The champagne corks are popping as the travel and tourism industry celebrates the news that South Africa, and several other East African and Southern African countries will be taken off the UK’s red list, effective Monday, October 11.
As announced by UK Secretary of Transport, Grant Shapps, earlier this evening (October 7), only seven countries remain on the red list, with Britons now able to travel to 47 more countries and not needing to quarantine on arrival back from their destination.
According to the official UK Government website, South Africa will be added to the list of countries and territories with approved proof of vaccination, effective 04h00 on October 11.
The travel advisory states: “If you arrive in England before that date you must follow the rules for people who are not fully vaccinated. If you arrive after that, you can use a vaccine certificate to prove your vaccination status.”
This follows several high-level national, local and provincial government interventions, including a phone call to UK Prime Minister, Boris Johnson, by President Cyril Ramaphosa last week.
During this call, Johnson agreed to continue working closely with Ramaphosa on this so that tourism between the countries could recover as soon as possible.
Tourism bodies such as SATSA, Asata, FEDHASA, TBCSA, South African Tourism and the African Travel and Tourism Association have been lobbying the UK government for an urgent review of the decision to keep South Africa on the UK’s red list.
Since May this year, SATSA has been lobbying business and political influencers in the UK to remove South Africa from the red list. The inbound industry association appointed Eterna Partners, a UK-based PR and strategy consultancy, to lobby on its behalf with a view to the resumption of travel between the UK and Southern Africa by this month. The Eterna campaign gained impetus over the past few months, supported by industry crowdfunding in various phases – at a cost of £74 000 (R1,5m). SATSA CEO, David Frost, said the return on this investment would be made by just 48 UK arrivals.
Frost told Travel News’s inbound sister publication, Tourism Update, recently: “We anticipate pent-up demand from our top source market to visit South Africa. We are grateful to our tourism industry for keeping the faith and supporting us throughout.”
Britain is South Africa’s biggest inbound market and is also a key outbound market. And on the outbound front, Asata has also tirelessly lobbied against South Africa being on the red list.
CEO, Otto de Vries, said: "The complexity and cost associated with South Africa being classified as a ‘red list’ destination was a major deterrent for South African travellers.

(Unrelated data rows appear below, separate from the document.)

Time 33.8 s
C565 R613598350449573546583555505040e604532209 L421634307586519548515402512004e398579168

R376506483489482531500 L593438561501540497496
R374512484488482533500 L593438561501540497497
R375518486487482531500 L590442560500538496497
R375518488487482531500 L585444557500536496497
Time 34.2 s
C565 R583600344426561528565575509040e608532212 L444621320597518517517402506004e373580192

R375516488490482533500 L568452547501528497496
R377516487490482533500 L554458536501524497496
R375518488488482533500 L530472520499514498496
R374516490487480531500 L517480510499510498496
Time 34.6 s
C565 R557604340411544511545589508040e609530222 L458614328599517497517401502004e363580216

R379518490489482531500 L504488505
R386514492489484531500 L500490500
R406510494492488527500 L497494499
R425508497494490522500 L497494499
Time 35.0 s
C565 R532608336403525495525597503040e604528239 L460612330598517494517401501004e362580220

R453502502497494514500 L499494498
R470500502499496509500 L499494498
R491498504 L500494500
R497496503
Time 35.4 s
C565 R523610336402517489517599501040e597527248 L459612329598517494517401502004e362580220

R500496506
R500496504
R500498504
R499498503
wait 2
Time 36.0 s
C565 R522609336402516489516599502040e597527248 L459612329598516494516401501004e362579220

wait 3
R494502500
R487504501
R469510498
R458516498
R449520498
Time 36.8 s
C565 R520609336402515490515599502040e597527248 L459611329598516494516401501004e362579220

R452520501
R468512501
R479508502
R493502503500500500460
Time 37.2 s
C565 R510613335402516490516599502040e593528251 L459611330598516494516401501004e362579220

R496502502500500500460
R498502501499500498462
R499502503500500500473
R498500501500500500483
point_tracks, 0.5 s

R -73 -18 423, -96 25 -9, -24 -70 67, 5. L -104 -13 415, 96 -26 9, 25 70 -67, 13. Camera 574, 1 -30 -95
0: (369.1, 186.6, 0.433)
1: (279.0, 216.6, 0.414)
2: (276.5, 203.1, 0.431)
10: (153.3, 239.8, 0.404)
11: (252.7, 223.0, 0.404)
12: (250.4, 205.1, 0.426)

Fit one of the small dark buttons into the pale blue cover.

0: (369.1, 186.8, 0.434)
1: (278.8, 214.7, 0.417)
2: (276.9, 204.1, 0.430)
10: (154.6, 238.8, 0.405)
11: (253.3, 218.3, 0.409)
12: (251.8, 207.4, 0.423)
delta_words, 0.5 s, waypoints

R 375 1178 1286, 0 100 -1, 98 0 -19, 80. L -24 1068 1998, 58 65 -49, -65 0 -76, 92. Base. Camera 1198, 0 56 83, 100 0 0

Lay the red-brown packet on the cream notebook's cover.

“With the lifting of South Africa from the UK red list our next priority must be to provide clarity on the requirements the UK will impose to prove travellers’ vaccination status,” said de Vries. “Shapps has announced he’ll recognise the vaccination status of 37 new countries and territories. Asata believes South Africa will be among these countries, but we are seeking clarity on this. South African travellers must be able to make confident choices to travel to the UK, knowing exactly what the basic requirements are and without having to worry that their proof of vaccination might not be accepted.”
De Vries added: “The UK is a popular destination for South African leisure and business travellers. The fact that vaccinated South Africans will be able to travel without the need for quarantine will be a major boost for our travel industry.”
City of Cape Town Mayoral Committee Member for Economic Opportunities and Asset Management, James Vos, has continued to highlight that being on the UK’s red list cost the South African economy an estimated R26m per day in unearned, much-needed revenue.